[noip2001 popularization group] the problem of maximum common divisor and minimum common multiple

Topic link [NOIP2001 Popularization group ] The problem of maximum common divisor and minimum common multiple - Luogu https://www.luogu.com.cn/problem/P1029

Title Description

Enter two positive integers x0​,y0​, Find out... That satisfies the following conditions  P, Q The number of ：

1. P,Q  It's a positive integer. .

2. requirement  P, Q With x0​ For the greatest common divisor , With y0​ Is the minimum common multiple .

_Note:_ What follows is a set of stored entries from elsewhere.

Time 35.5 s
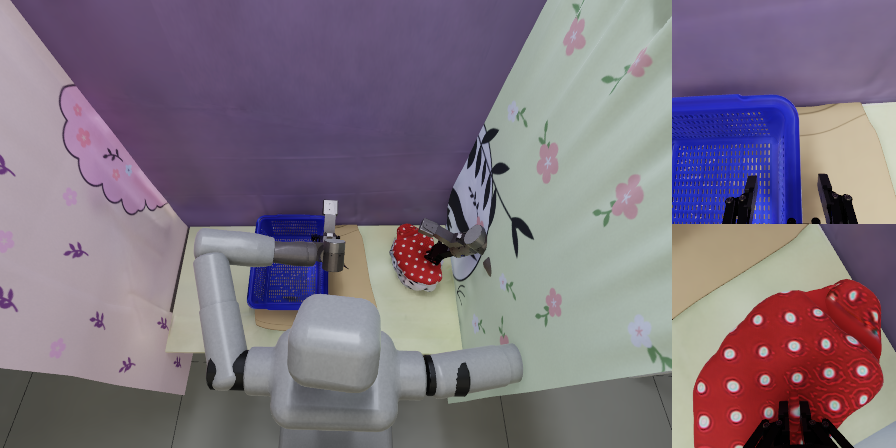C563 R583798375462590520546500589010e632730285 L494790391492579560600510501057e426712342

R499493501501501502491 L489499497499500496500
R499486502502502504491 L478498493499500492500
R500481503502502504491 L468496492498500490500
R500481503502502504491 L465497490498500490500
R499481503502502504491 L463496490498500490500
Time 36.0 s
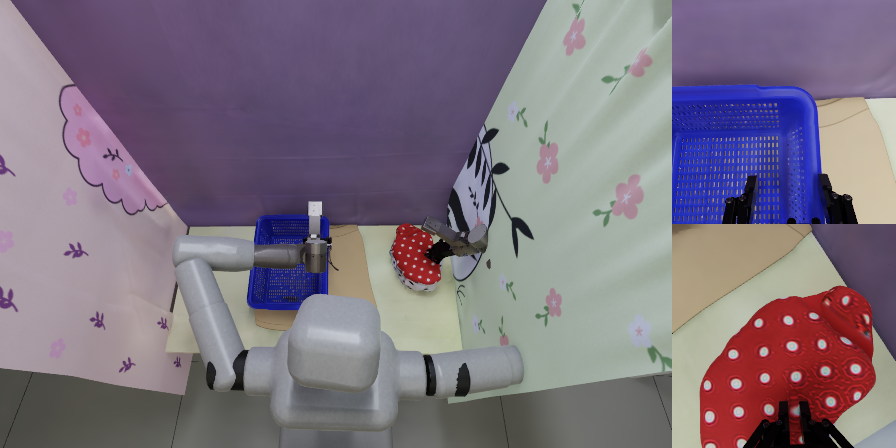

Try to ask for ： All possible that meet the conditions P,Q The number of .

Input
         Two positive integers in a row x0​,y0​.

Output

         Count one line at a time , It means to find out if the condition is satisfied P, Q The number of .

Sample group

 Input 
3 60

 Output  4

Topic ideas

        This is a way Water problem A relatively simple topic . First type x0​,y0​. And then x0,y0 Multiply and store in a variable R in . And then determine R Is it a complete square ( Is the square of a number ), If yes, the answer variable ans--; Then open a double cycle from 1 Cycle to the root R, Judge R Whether it can be cycled by variables i Divisible and i And R/i The greatest common factor of is x0( Just find one ), If the conditions are met ans+=2;

        The final output ans that will do .( Note that these variables need to be turned on long long)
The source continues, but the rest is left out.